The authors tested this on real AI models. Here is what they found:

  1. Less Polarization: When people ask controversial questions (like politics), standard AI models often pick an answer that sounds confident but makes half the readers furious. DARC picks a calmer, more balanced answer that satisfies almost everyone.
    • Analogy: Instead of a politician shouting a slogan that makes half the crowd cheer and the other half boo, DARC picks the moderate policy that keeps the whole room happy.
  2. Fewer "Hallucinations": Sometimes AI makes things up. If the AI makes up a song lyric, some critics might think it's creative, while others think it's a lie.
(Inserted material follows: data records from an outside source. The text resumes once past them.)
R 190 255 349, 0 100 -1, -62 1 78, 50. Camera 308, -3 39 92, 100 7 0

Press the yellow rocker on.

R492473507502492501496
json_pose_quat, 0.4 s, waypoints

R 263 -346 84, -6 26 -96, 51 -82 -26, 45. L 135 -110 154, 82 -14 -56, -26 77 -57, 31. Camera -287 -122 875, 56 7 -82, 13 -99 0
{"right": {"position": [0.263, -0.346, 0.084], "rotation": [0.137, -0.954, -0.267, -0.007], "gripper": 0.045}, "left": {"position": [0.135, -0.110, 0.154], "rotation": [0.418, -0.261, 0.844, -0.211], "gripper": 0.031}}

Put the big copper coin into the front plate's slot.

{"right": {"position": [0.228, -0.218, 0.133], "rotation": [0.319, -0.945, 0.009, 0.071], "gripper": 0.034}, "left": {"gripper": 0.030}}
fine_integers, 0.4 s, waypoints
DARC sees this high disagreement and avoids the risky, made-up answer, choosing a truthful "I don't know" instead.
  3. No Retraining Needed: This is the best part. You don't need to teach the AI a new way of thinking (which takes months and millions of dollars). You just change the selection rule at the very end. It's like changing the menu board, not the kitchen.

The "Proxy" Trick

You might ask: "How does DARC know the critics disagree if we haven't asked 50 people yet?"

DARC uses a clever trick called a Proxy. Instead of waiting for 50 humans to taste the soup, the AI asks itself: "If I slightly change the wording of this answer (like adding a comma or changing a word), does the 'taste score' change wildly?"
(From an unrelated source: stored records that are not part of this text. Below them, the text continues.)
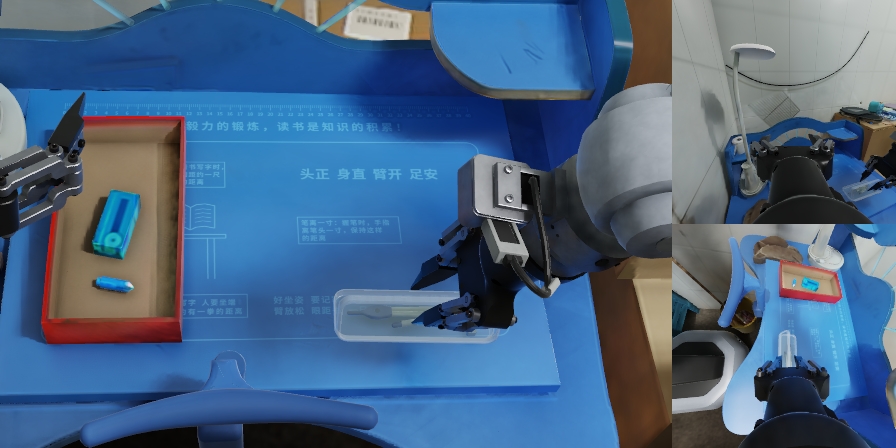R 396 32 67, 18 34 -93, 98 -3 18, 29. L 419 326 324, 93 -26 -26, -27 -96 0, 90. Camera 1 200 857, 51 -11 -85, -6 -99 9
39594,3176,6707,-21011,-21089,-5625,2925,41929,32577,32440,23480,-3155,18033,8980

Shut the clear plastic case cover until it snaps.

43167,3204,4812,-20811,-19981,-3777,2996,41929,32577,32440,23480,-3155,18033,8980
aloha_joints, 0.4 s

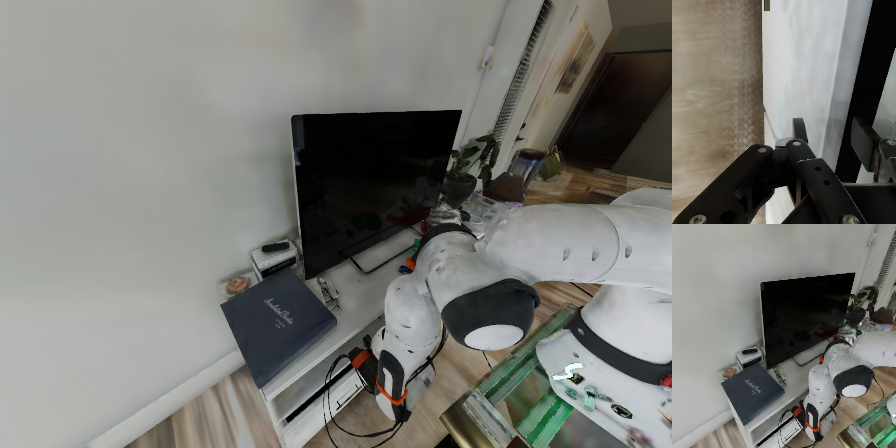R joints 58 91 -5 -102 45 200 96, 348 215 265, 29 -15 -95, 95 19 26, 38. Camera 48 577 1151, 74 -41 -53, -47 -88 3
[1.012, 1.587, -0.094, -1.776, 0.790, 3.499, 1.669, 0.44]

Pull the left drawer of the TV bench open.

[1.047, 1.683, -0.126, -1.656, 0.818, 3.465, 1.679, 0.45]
  • If a tiny change makes the score jump from 2 to 10, the AI knows the answer is fragile and controversial.
  • If the score stays steady, the answer is robust.

DARC uses this "fragility" as a stand-in for human disagreement. It's like a sommelier shaking a bottle of wine; if it foams and splatters everywhere, they know it's unstable and won't serve it.

Summary

DARC is a safety net for AI. It stops the AI from chasing "average" scores that hide dangerous disagreements. It forces the AI to choose answers that are reliable and safe, ensuring that when you ask a question, you get an answer that won't accidentally offend half the people reading it.

It's the difference between a gambler hoping for a jackpot and a prudent investor building a stable portfolio.